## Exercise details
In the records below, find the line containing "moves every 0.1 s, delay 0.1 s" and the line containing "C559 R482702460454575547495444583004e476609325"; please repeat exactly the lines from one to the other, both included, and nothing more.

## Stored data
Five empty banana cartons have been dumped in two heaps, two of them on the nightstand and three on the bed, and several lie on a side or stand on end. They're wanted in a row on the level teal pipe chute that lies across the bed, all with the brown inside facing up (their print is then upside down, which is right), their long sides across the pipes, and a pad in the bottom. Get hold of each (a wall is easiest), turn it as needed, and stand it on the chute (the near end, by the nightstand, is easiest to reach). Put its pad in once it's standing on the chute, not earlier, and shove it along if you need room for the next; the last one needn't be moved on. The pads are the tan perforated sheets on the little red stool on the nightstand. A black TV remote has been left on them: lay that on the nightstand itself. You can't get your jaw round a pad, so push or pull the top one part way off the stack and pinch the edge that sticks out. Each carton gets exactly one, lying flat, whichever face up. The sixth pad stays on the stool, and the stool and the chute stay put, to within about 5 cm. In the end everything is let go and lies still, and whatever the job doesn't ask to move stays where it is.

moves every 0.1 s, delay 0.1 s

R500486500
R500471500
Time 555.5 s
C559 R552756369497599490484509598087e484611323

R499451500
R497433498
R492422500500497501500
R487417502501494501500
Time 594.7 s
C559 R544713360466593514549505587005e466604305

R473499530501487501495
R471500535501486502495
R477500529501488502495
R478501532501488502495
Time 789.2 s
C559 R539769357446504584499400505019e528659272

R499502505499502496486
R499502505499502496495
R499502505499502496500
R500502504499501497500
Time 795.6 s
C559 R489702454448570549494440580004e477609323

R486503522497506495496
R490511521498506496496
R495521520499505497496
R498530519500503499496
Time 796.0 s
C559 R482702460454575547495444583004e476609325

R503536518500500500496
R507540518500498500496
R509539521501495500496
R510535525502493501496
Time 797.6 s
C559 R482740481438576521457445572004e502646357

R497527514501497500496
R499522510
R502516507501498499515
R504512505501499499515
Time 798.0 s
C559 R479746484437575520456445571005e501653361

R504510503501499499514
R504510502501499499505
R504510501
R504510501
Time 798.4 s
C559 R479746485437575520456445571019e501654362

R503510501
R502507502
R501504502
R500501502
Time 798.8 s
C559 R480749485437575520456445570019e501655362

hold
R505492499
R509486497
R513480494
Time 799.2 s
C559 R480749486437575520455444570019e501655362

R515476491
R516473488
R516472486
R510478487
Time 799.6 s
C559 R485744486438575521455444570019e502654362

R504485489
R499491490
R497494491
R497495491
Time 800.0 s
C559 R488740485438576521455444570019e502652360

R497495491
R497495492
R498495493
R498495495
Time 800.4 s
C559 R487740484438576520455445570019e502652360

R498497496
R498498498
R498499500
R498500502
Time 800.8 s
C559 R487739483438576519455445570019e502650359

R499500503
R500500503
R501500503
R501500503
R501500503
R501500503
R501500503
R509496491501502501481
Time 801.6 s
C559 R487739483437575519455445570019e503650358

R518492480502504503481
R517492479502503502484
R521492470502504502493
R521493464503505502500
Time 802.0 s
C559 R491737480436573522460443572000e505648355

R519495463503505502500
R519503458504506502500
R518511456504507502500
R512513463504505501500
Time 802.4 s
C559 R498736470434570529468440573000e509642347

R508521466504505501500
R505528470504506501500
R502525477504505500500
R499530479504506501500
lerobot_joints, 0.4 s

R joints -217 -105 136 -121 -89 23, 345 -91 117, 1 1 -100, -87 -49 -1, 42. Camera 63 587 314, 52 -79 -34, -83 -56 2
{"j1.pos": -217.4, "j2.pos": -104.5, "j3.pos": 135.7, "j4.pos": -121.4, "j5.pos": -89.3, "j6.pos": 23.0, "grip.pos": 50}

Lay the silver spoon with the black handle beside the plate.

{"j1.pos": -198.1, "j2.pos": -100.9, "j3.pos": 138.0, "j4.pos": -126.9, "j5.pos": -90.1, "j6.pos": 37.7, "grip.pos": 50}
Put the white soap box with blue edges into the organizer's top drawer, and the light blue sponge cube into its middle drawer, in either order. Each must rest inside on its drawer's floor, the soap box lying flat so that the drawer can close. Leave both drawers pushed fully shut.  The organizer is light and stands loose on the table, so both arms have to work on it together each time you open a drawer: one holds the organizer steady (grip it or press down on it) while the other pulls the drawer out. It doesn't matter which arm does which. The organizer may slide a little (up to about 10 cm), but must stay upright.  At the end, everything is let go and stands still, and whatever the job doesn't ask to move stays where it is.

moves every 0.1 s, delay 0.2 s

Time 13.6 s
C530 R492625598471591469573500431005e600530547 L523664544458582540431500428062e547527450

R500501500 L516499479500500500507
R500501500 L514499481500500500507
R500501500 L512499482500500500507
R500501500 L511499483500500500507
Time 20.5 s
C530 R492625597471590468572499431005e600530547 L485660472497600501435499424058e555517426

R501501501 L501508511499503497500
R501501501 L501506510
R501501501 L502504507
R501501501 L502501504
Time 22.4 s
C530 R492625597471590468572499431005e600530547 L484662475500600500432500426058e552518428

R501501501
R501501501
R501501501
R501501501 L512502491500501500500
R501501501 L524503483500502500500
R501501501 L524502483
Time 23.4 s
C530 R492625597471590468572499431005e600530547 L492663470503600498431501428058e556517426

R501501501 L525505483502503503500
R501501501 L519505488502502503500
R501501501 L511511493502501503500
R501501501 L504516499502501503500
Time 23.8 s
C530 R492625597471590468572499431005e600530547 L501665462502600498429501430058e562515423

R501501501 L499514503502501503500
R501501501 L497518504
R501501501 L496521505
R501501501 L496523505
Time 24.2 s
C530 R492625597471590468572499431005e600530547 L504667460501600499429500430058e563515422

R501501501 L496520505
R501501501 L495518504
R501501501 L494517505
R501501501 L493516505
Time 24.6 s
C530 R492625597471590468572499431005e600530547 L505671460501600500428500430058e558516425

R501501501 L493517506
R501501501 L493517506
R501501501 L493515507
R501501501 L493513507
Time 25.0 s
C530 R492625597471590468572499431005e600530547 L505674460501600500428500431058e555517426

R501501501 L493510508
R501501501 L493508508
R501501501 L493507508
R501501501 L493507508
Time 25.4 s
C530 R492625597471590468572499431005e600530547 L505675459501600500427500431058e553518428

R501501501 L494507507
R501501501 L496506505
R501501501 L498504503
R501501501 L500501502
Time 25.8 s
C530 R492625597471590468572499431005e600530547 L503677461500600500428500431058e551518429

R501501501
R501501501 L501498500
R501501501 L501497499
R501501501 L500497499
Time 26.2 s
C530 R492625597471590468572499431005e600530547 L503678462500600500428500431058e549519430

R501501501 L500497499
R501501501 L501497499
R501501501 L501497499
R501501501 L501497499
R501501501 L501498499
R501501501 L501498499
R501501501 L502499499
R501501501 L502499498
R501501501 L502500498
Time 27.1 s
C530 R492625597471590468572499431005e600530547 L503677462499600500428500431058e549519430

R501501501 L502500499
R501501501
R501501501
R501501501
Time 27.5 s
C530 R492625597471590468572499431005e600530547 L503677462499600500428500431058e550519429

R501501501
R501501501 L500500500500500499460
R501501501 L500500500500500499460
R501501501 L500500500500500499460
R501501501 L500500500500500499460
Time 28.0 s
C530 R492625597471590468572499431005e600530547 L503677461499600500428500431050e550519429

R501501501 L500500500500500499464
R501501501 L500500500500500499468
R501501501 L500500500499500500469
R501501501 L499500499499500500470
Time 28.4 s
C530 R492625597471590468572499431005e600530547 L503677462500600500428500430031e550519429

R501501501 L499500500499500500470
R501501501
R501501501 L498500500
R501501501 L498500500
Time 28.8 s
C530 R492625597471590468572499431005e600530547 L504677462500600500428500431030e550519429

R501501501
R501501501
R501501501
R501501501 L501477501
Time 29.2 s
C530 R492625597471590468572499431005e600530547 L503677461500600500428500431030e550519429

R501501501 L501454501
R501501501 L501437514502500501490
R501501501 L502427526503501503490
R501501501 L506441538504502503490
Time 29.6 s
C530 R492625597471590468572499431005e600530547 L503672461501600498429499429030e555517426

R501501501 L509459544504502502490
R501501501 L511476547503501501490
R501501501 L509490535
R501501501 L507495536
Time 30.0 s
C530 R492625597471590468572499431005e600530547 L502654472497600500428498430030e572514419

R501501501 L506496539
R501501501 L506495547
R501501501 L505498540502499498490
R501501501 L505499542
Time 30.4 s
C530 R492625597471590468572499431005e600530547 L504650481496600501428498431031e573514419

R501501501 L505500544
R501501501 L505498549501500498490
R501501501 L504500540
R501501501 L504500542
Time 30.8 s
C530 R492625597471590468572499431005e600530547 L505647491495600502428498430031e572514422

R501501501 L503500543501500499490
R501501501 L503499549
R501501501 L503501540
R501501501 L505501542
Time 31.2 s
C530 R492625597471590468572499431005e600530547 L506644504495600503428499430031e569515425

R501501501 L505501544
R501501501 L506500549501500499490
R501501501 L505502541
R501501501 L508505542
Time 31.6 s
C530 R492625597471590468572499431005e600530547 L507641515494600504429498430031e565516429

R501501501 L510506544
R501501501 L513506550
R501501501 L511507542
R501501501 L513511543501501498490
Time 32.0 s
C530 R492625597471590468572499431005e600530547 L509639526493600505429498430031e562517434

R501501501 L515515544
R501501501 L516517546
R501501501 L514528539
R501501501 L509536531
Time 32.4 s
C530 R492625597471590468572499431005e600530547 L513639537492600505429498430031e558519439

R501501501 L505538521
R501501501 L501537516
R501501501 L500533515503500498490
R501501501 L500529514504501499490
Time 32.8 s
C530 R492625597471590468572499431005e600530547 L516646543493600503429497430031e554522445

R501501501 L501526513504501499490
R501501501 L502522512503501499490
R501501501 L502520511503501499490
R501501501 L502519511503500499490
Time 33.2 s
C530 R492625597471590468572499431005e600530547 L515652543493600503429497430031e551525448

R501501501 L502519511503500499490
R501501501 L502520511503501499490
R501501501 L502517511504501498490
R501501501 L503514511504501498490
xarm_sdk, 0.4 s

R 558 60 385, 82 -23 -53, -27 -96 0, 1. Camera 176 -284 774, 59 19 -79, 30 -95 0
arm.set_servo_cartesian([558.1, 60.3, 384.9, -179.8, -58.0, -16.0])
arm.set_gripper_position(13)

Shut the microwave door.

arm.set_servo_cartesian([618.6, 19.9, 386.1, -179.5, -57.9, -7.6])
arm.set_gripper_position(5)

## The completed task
moves every 0.1 s, delay 0.1 s

R500486500
R500471500
Time 555.5 s
C559 R552756369497599490484509598087e484611323

R499451500
R497433498
R492422500500497501500
R487417502501494501500
Time 594.7 s
C559 R544713360466593514549505587005e466604305

R473499530501487501495
R471500535501486502495
R477500529501488502495
R478501532501488502495
Time 789.2 s
C559 R539769357446504584499400505019e528659272

R499502505499502496486
R499502505499502496495
R499502505499502496500
R500502504499501497500
Time 795.6 s
C559 R489702454448570549494440580004e477609323

R486503522497506495496
R490511521498506496496
R495521520499505497496
R498530519500503499496
Time 796.0 s
C559 R482702460454575547495444583004e476609325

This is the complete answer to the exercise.